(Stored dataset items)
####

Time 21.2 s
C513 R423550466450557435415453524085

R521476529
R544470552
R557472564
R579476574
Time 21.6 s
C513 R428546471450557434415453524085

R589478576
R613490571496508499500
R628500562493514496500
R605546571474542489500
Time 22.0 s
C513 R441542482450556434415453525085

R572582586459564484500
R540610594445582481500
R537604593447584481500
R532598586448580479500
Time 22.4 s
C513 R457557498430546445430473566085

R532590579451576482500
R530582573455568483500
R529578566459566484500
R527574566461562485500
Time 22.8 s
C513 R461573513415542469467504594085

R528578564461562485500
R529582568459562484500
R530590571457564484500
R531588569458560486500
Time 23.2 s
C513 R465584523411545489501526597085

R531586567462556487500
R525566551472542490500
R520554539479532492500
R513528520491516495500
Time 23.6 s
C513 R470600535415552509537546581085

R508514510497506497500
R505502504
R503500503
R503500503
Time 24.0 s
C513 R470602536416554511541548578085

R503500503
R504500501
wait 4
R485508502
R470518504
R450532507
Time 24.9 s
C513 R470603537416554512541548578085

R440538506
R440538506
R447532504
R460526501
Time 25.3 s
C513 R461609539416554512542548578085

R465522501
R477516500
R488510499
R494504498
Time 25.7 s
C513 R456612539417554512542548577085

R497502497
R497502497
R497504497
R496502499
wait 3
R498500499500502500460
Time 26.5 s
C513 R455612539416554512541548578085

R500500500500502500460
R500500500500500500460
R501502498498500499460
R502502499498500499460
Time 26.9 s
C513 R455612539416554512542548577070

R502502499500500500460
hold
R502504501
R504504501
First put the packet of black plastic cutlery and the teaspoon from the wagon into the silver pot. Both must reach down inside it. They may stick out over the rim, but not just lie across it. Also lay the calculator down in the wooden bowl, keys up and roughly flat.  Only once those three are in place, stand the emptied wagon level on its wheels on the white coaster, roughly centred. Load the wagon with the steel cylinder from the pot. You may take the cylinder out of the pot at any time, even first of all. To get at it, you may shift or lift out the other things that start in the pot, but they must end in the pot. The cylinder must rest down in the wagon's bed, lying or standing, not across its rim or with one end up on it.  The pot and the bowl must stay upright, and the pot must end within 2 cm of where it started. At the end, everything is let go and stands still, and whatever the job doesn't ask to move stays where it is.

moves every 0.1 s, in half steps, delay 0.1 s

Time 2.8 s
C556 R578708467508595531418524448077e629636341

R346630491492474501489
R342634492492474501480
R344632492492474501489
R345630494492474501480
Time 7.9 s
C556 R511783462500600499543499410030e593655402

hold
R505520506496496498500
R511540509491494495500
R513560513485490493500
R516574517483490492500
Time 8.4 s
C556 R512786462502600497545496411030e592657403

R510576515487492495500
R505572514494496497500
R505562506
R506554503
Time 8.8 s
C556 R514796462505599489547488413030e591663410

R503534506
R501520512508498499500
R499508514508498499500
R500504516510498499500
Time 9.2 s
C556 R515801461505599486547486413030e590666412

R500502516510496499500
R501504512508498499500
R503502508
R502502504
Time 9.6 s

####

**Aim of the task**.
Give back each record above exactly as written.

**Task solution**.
Time 21.2 s
C513 R423550466450557435415453524085

R521476529
R544470552
R557472564
R579476574
Time 21.6 s
C513 R428546471450557434415453524085

R589478576
R613490571496508499500
R628500562493514496500
R605546571474542489500
Time 22.0 s
C513 R441542482450556434415453525085

R572582586459564484500
R540610594445582481500
R537604593447584481500
R532598586448580479500
Time 22.4 s
C513 R457557498430546445430473566085

R532590579451576482500
R530582573455568483500
R529578566459566484500
R527574566461562485500
Time 22.8 s
C513 R461573513415542469467504594085

R528578564461562485500
R529582568459562484500
R530590571457564484500
R531588569458560486500
Time 23.2 s
C513 R465584523411545489501526597085

R531586567462556487500
R525566551472542490500
R520554539479532492500
R513528520491516495500
Time 23.6 s
C513 R470600535415552509537546581085

R508514510497506497500
R505502504
R503500503
R503500503
Time 24.0 s
C513 R470602536416554511541548578085

R503500503
R504500501
wait 4
R485508502
R470518504
R450532507
Time 24.9 s
C513 R470603537416554512541548578085

R440538506
R440538506
R447532504
R460526501
Time 25.3 s
C513 R461609539416554512542548578085

R465522501
R477516500
R488510499
R494504498
Time 25.7 s
C513 R456612539417554512542548577085

R497502497
R497502497
R497504497
R496502499
wait 3
R498500499500502500460
Time 26.5 s
C513 R455612539416554512541548578085

R500500500500502500460
R500500500500500500460
R501502498498500499460
R502502499498500499460
Time 26.9 s
C513 R455612539416554512542548577070

R502502499500500500460
hold
R502504501
R504504501
First put the packet of black plastic cutlery and the teaspoon from the wagon into the silver pot. Both must reach down inside it. They may stick out over the rim, but not just lie across it. Also lay the calculator down in the wooden bowl, keys up and roughly flat.  Only once those three are in place, stand the emptied wagon level on its wheels on the white coaster, roughly centred. Load the wagon with the steel cylinder from the pot. You may take the cylinder out of the pot at any time, even first of all. To get at it, you may shift or lift out the other things that start in the pot, but they must end in the pot. The cylinder must rest down in the wagon's bed, lying or standing, not across its rim or with one end up on it.  The pot and the bowl must stay upright, and the pot must end within 2 cm of where it started. At the end, everything is let go and stands still, and whatever the job doesn't ask to move stays where it is.

moves every 0.1 s, in half steps, delay 0.1 s

Time 2.8 s
C556 R578708467508595531418524448077e629636341

R346630491492474501489
R342634492492474501480
R344632492492474501489
R345630494492474501480
Time 7.9 s
C556 R511783462500600499543499410030e593655402

hold
R505520506496496498500
R511540509491494495500
R513560513485490493500
R516574517483490492500
Time 8.4 s
C556 R512786462502600497545496411030e592657403

R510576515487492495500
R505572514494496497500
R505562506
R506554503
Time 8.8 s
C556 R514796462505599489547488413030e591663410

R503534506
R501520512508498499500
R499508514508498499500
R500504516510498499500
Time 9.2 s
C556 R515801461505599486547486413030e590666412

R500502516510496499500
R501504512508498499500
R503502508
R502502504
Time 9.6 s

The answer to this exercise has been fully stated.